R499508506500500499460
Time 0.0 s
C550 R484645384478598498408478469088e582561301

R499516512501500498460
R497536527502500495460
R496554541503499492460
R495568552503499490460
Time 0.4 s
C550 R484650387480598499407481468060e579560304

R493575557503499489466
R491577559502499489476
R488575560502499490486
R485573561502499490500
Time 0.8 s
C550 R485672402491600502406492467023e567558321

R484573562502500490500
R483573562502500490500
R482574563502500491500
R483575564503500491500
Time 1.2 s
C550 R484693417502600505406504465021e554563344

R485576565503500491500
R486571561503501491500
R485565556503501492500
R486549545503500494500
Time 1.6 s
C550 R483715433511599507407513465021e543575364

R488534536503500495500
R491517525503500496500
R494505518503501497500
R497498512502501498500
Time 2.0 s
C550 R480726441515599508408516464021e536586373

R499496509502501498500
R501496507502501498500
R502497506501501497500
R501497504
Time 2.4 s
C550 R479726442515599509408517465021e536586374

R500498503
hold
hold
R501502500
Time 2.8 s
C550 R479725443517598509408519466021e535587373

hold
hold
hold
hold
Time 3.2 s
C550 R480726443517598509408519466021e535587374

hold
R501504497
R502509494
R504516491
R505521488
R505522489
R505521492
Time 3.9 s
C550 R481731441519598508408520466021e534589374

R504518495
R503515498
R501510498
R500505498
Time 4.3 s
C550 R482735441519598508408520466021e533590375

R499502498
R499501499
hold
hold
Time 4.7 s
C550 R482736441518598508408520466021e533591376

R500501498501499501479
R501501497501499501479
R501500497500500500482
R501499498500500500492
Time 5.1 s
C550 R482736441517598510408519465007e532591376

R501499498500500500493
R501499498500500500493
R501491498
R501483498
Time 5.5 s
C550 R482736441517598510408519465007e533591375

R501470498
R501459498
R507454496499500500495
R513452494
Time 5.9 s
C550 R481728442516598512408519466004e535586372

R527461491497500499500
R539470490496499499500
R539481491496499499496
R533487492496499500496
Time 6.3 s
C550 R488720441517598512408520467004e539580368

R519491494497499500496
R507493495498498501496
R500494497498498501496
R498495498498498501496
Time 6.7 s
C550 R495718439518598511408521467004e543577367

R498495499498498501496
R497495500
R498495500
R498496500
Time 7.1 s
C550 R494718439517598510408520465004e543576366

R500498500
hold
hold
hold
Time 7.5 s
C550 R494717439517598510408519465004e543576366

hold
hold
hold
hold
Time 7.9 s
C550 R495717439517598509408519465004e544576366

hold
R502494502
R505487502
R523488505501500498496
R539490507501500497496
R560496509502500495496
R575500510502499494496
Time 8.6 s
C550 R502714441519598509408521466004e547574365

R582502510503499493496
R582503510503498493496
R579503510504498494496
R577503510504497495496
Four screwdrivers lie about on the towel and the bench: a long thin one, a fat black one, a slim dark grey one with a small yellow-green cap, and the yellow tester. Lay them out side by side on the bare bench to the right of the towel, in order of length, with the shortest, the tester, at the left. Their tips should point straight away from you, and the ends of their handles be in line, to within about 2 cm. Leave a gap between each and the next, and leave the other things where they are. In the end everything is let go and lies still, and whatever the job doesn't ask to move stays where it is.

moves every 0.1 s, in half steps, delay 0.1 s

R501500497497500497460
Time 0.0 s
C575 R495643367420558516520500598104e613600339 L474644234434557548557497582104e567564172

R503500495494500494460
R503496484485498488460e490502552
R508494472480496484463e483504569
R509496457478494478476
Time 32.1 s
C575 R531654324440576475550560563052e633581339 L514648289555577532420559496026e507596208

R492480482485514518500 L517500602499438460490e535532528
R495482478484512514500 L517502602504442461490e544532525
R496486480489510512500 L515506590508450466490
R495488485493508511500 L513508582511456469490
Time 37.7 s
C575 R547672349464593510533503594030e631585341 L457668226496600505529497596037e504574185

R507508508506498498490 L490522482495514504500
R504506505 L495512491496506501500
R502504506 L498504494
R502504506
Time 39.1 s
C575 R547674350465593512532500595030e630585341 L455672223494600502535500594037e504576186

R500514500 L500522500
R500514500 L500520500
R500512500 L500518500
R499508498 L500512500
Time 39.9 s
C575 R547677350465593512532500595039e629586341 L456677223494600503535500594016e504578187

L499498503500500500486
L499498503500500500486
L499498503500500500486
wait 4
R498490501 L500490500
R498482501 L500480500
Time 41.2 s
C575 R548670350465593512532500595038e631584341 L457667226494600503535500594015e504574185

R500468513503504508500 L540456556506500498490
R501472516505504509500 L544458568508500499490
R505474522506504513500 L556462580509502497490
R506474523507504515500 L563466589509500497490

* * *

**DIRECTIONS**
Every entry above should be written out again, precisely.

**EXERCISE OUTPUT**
R499508506500500499460
Time 0.0 s
C550 R484645384478598498408478469088e582561301

R499516512501500498460
R497536527502500495460
R496554541503499492460
R495568552503499490460
Time 0.4 s
C550 R484650387480598499407481468060e579560304

R493575557503499489466
R491577559502499489476
R488575560502499490486
R485573561502499490500
Time 0.8 s
C550 R485672402491600502406492467023e567558321

R484573562502500490500
R483573562502500490500
R482574563502500491500
R483575564503500491500
Time 1.2 s
C550 R484693417502600505406504465021e554563344

R485576565503500491500
R486571561503501491500
R485565556503501492500
R486549545503500494500
Time 1.6 s
C550 R483715433511599507407513465021e543575364

R488534536503500495500
R491517525503500496500
R494505518503501497500
R497498512502501498500
Time 2.0 s
C550 R480726441515599508408516464021e536586373

R499496509502501498500
R501496507502501498500
R502497506501501497500
R501497504
Time 2.4 s
C550 R479726442515599509408517465021e536586374

R500498503
hold
hold
R501502500
Time 2.8 s
C550 R479725443517598509408519466021e535587373

hold
hold
hold
hold
Time 3.2 s
C550 R480726443517598509408519466021e535587374

hold
R501504497
R502509494
R504516491
R505521488
R505522489
R505521492
Time 3.9 s
C550 R481731441519598508408520466021e534589374

R504518495
R503515498
R501510498
R500505498
Time 4.3 s
C550 R482735441519598508408520466021e533590375

R499502498
R499501499
hold
hold
Time 4.7 s
C550 R482736441518598508408520466021e533591376

R500501498501499501479
R501501497501499501479
R501500497500500500482
R501499498500500500492
Time 5.1 s
C550 R482736441517598510408519465007e532591376

R501499498500500500493
R501499498500500500493
R501491498
R501483498
Time 5.5 s
C550 R482736441517598510408519465007e533591375

R501470498
R501459498
R507454496499500500495
R513452494
Time 5.9 s
C550 R481728442516598512408519466004e535586372

R527461491497500499500
R539470490496499499500
R539481491496499499496
R533487492496499500496
Time 6.3 s
C550 R488720441517598512408520467004e539580368

R519491494497499500496
R507493495498498501496
R500494497498498501496
R498495498498498501496
Time 6.7 s
C550 R495718439518598511408521467004e543577367

R498495499498498501496
R497495500
R498495500
R498496500
Time 7.1 s
C550 R494718439517598510408520465004e543576366

R500498500
hold
hold
hold
Time 7.5 s
C550 R494717439517598510408519465004e543576366

hold
hold
hold
hold
Time 7.9 s
C550 R495717439517598509408519465004e544576366

hold
R502494502
R505487502
R523488505501500498496
R539490507501500497496
R560496509502500495496
R575500510502499494496
Time 8.6 s
C550 R502714441519598509408521466004e547574365

R582502510503499493496
R582503510503498493496
R579503510504498494496
R577503510504497495496
Four screwdrivers lie about on the towel and the bench: a long thin one, a fat black one, a slim dark grey one with a small yellow-green cap, and the yellow tester. Lay them out side by side on the bare bench to the right of the towel, in order of length, with the shortest, the tester, at the left. Their tips should point straight away from you, and the ends of their handles be in line, to within about 2 cm. Leave a gap between each and the next, and leave the other things where they are. In the end everything is let go and lies still, and whatever the job doesn't ask to move stays where it is.

moves every 0.1 s, in half steps, delay 0.1 s

R501500497497500497460
Time 0.0 s
C575 R495643367420558516520500598104e613600339 L474644234434557548557497582104e567564172

R503500495494500494460
R503496484485498488460e490502552
R508494472480496484463e483504569
R509496457478494478476
Time 32.1 s
C575 R531654324440576475550560563052e633581339 L514648289555577532420559496026e507596208

R492480482485514518500 L517500602499438460490e535532528
R495482478484512514500 L517502602504442461490e544532525
R496486480489510512500 L515506590508450466490
R495488485493508511500 L513508582511456469490
Time 37.7 s
C575 R547672349464593510533503594030e631585341 L457668226496600505529497596037e504574185

R507508508506498498490 L490522482495514504500
R504506505 L495512491496506501500
R502504506 L498504494
R502504506
Time 39.1 s
C575 R547674350465593512532500595030e630585341 L455672223494600502535500594037e504576186

R500514500 L500522500
R500514500 L500520500
R500512500 L500518500
R499508498 L500512500
Time 39.9 s
C575 R547677350465593512532500595039e629586341 L456677223494600503535500594016e504578187

L499498503500500500486
L499498503500500500486
L499498503500500500486
wait 4
R498490501 L500490500
R498482501 L500480500
Time 41.2 s
C575 R548670350465593512532500595038e631584341 L457667226494600503535500594015e504574185

R500468513503504508500 L540456556506500498490
R501472516505504509500 L544458568508500499490
R505474522506504513500 L556462580509502497490
R506474523507504515500 L563466589509500497490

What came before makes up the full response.